El doctor Vartan negó pesaroso con la cabeza.

—Tal vez esos traumas agraven su situación, pero la auténtica causa de sus trastornos es la cocaína. Antes de que recibiera la droga, Jacob no mostraba ninguna sintomatología patológica, su comportamiento era normal. El hecho de que esté desesperado por volver a consumirla, por tomar analgésicos o cualquier otro medicamento pensando que le procurará alivio y la misma sensación de euforia que le daba la cocaína es prueba de su adicción. Lo que me gustaría saber es si la droga ha producido algún tipo de daño neurológico y, en caso de que fuera así, si es reparable —volvió a hablar como si estuviera en un laboratorio.

—Quiere decir que hay una solución, que Jacob se pondrá bien…

Ante la angustia de Sarah, el doctor Vartan no se atrevió a ser derrotista.

—Quiero decir que vamos a intentarlo. Jacob necesita atención y tratamiento adecuados.
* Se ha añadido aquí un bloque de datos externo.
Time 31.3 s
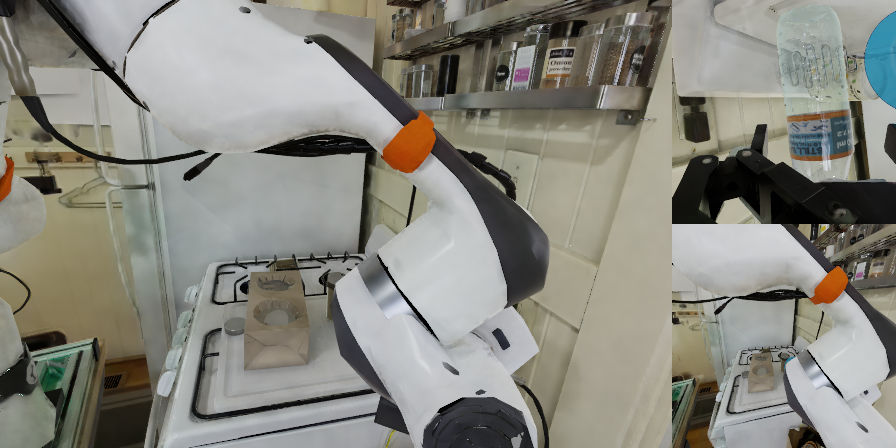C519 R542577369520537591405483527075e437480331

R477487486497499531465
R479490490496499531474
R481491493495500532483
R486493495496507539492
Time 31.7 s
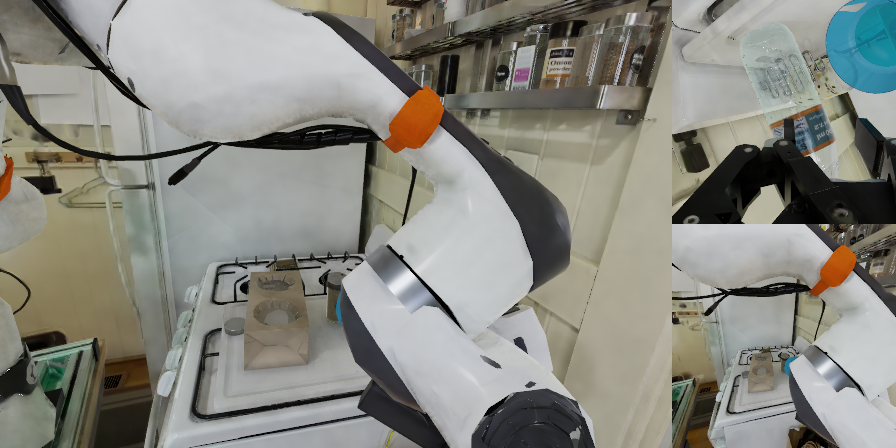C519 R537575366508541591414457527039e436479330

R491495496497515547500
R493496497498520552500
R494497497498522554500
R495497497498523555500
—¡Pero no puede volver a ingresar en el hospital! —se alarmó Sarah—. Lo detendrían otra vez. Aunque tenga una nueva identidad y unos papeles falsos, su único ojo es un rasgo delator.

—Lo sé, mademoiselle Bauer, y no es mi intención devolverlo al hospital.

Sarah se sentía desesperantemente confusa. El lenguaje críptico y las escasas palabras del médico le resultaban desconcertantes, y estaban poniéndola más nerviosa de lo que ya estaba.

—Entonces, ¿qué tengo que hacer? —rogó una explicación.

—Usted, nada. Simplemente confiar en mí y dejar que Jacob se quede bajo mi custodia y mi atención. Lo alojaré aquí mismo, en mi casa, y entre el doctor Wozniak y yo estudiaremos su caso y le aplicaremos el mejor tratamiento posible. Sólo así existe alguna esperanza de que se recupere.

Sarah apenas podía dar crédito a tanta generosidad en aquellos días duros y crueles que habían convertido tales gestos en un recuerdo del pasado.

—¿Estaría usted dispuesto a hacer eso por Jacob…? ¿Por qué?

¿Por curiosidad? ¿Por interés científico? ¿Porque quería anotar cada uno de los detalles del caso y elaborar toda una tesis en torno a él…? ¿Porque se sentía culpable…? El doctor Vartan no estuvo seguro.

—Porque es la única solución posible. —Huyó de explicaciones.

Sarah bajó los ojos: si sólo había una solución, ¿qué iba ella a objetar?

—Entiendo… ¿Puedo hablar con él?

—Es mejor que no. Si la ve a usted, es probable que no acceda a quedarse… Él no ha venido a mí en busca de una cura, él ha venido a mí en busca de droga.

—Hay algo más, doctor…

El doctor Vartan ladeó la cabeza en actitud receptiva pero temiendo escuchar aquello que Sarah tuviera que contarle.

—Jacob va a ser padre en otoño, pero él no lo sabe… Nunca encontré el momento adecuado para darle la noticia.

Automáticamente, deslizó la mirada hacia el vientre de Sarah. Ahora que se fijaba…

—¿Está usted embarazada?

Ella asintió.

Tras meditarlo brevemente, el médico añadió:

—Es mejor no decirle nada. Al menos, de momento. No sé muy bien cómo podría afectarle una noticia así… Iremos viendo cómo evoluciona… No se preocupe, mademoiselle Bauer, Jacob estará bien aquí.

Sarah le sonrió agradecida.

No tener que vivir con Jacob… No tener que decirle que esperaba un hijo suyo… No verse obligada a soportar su ira, sus gritos o sus insultos… No era preocupación lo que Sarah sentía, era alivio, y estaba segura de que eso la convertía en una mala persona.